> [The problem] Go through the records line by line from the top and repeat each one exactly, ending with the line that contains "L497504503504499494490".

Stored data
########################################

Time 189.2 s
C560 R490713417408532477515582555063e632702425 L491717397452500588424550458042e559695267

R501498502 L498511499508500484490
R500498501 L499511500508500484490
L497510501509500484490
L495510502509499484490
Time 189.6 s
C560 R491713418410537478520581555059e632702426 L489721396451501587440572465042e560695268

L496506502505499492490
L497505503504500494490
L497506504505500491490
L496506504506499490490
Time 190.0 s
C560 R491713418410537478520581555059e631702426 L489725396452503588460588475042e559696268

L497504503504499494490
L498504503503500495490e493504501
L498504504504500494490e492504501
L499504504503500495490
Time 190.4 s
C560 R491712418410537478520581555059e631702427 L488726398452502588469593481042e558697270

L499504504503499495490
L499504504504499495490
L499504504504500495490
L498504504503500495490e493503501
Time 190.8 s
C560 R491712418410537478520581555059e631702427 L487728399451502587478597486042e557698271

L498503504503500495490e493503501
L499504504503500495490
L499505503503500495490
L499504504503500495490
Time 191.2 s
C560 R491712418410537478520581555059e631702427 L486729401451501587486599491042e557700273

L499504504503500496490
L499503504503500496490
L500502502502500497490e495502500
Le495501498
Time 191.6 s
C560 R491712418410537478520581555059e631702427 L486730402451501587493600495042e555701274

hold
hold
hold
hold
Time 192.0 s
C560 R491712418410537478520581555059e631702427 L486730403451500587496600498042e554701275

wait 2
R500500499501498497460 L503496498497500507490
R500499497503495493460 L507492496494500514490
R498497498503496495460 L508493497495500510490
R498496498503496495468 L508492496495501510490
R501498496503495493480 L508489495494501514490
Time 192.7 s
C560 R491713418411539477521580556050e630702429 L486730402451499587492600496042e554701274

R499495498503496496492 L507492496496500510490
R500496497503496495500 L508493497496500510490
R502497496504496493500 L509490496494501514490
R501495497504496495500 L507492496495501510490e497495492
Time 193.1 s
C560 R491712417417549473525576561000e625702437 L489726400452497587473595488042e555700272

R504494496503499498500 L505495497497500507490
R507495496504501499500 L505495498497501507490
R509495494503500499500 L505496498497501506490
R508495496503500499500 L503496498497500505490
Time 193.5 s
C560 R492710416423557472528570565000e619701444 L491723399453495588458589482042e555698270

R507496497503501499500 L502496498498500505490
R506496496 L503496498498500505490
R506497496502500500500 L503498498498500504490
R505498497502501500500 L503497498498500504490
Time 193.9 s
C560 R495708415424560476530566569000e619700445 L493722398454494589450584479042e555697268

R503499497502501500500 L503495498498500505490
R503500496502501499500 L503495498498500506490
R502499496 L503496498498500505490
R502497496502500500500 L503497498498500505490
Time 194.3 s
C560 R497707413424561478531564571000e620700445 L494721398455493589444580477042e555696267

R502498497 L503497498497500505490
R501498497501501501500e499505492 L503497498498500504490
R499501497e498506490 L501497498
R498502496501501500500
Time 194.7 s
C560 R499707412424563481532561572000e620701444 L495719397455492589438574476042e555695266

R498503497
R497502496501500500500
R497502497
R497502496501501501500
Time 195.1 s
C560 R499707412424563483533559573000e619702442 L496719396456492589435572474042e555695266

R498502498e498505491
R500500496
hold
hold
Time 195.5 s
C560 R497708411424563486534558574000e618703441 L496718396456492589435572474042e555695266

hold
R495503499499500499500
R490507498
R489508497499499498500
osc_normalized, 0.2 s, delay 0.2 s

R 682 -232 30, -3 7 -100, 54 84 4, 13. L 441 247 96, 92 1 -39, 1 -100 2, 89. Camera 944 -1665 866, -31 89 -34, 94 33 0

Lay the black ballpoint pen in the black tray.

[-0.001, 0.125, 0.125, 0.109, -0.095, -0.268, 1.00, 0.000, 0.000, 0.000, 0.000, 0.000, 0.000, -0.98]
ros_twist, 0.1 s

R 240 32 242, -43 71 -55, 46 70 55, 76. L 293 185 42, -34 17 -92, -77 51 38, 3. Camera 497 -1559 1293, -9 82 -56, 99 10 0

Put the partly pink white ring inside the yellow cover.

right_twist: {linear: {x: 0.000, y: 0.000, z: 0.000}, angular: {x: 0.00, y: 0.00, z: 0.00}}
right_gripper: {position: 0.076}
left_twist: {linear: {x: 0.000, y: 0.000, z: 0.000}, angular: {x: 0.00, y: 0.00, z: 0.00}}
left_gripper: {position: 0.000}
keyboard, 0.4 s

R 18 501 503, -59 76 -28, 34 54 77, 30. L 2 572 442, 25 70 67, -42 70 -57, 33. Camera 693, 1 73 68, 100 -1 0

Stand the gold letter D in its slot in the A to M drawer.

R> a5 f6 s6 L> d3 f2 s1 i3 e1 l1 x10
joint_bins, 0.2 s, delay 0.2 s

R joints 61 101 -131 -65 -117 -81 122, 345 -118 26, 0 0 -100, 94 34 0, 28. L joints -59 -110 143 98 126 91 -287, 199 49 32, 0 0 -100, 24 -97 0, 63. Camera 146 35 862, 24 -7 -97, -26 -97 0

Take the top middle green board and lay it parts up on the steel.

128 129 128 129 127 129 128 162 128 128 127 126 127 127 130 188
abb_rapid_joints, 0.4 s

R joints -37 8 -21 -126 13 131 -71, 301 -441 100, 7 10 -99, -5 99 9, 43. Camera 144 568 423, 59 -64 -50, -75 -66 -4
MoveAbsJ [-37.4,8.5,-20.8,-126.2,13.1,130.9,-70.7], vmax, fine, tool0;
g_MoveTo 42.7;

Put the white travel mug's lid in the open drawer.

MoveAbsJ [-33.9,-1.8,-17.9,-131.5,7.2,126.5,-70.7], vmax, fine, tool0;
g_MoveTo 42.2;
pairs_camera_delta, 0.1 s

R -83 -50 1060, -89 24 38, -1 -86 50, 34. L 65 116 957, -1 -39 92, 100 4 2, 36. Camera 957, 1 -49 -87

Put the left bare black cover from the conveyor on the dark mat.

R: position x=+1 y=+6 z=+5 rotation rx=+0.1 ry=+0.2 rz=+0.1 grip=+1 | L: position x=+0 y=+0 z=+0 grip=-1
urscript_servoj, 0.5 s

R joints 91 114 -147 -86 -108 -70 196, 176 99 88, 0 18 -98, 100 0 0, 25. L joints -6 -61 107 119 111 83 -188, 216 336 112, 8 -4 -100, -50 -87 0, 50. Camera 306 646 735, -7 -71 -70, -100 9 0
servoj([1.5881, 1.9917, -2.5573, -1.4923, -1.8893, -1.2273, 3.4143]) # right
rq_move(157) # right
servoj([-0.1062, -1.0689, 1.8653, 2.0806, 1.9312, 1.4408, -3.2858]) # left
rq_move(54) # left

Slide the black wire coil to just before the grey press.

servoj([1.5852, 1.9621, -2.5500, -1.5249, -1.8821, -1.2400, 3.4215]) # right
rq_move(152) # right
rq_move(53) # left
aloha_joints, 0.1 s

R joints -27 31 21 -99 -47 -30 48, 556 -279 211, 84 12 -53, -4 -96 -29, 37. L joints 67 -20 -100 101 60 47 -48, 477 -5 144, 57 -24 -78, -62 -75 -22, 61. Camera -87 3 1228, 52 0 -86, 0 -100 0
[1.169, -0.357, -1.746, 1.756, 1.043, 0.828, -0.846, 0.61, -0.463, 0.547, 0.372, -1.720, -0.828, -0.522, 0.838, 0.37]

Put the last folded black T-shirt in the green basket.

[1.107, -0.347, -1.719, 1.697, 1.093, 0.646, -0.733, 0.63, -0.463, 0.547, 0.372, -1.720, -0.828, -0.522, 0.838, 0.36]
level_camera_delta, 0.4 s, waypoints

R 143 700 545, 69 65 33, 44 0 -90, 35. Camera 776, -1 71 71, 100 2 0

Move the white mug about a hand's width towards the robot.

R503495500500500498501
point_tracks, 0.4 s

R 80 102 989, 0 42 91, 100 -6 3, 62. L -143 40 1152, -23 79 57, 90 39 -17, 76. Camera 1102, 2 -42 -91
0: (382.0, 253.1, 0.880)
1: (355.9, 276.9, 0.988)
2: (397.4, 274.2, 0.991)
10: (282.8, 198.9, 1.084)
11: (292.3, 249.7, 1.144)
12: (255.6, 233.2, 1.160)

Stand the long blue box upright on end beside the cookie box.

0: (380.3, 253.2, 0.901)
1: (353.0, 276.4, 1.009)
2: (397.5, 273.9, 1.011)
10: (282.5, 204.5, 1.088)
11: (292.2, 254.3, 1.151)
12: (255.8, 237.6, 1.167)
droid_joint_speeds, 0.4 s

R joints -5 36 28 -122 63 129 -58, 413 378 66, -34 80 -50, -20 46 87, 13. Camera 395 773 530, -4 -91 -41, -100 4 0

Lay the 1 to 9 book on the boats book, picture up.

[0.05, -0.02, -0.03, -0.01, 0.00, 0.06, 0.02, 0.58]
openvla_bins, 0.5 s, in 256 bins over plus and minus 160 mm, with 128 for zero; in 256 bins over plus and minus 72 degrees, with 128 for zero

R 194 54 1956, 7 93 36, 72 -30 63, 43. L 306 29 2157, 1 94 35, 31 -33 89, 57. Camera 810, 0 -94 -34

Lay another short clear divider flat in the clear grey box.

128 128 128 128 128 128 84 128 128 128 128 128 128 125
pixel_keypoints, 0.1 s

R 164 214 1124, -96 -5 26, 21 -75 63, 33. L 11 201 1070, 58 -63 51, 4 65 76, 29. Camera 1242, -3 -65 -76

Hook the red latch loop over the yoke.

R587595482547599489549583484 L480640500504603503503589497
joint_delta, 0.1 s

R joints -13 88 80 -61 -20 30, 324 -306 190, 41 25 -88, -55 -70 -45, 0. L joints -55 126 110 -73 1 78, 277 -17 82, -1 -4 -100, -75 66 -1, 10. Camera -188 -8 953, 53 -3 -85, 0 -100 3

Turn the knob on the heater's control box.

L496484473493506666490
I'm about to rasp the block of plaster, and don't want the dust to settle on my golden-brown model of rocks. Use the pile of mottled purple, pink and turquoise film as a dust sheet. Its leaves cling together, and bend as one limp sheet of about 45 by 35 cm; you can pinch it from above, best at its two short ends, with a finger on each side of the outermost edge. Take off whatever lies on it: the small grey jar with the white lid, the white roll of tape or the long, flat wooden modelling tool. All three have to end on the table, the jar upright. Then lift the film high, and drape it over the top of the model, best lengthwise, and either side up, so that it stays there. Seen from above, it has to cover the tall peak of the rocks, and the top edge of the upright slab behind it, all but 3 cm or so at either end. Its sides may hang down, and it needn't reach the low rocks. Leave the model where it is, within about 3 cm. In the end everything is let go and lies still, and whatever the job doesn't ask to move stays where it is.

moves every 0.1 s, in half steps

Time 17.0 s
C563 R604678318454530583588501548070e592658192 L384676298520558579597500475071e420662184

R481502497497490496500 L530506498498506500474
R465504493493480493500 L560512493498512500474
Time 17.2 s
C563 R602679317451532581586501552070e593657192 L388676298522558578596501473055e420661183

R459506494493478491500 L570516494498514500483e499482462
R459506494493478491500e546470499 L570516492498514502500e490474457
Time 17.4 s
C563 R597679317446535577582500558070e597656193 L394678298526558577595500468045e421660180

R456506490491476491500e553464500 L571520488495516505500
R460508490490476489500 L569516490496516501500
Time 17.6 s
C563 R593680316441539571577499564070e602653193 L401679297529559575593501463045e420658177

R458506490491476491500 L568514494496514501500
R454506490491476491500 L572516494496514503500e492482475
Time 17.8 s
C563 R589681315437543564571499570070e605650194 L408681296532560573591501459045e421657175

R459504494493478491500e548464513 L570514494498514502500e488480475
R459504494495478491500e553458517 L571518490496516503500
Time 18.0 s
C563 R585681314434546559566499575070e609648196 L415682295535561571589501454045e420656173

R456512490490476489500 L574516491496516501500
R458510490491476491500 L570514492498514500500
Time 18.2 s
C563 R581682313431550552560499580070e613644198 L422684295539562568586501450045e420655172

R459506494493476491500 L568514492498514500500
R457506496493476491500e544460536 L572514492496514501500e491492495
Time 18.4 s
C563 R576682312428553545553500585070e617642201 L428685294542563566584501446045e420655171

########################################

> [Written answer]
Time 189.2 s
C560 R490713417408532477515582555063e632702425 L491717397452500588424550458042e559695267

R501498502 L498511499508500484490
R500498501 L499511500508500484490
L497510501509500484490
L495510502509499484490
Time 189.6 s
C560 R491713418410537478520581555059e632702426 L489721396451501587440572465042e560695268

L496506502505499492490
L497505503504500494490
L497506504505500491490
L496506504506499490490
Time 190.0 s
C560 R491713418410537478520581555059e631702426 L489725396452503588460588475042e559696268

L497504503504499494490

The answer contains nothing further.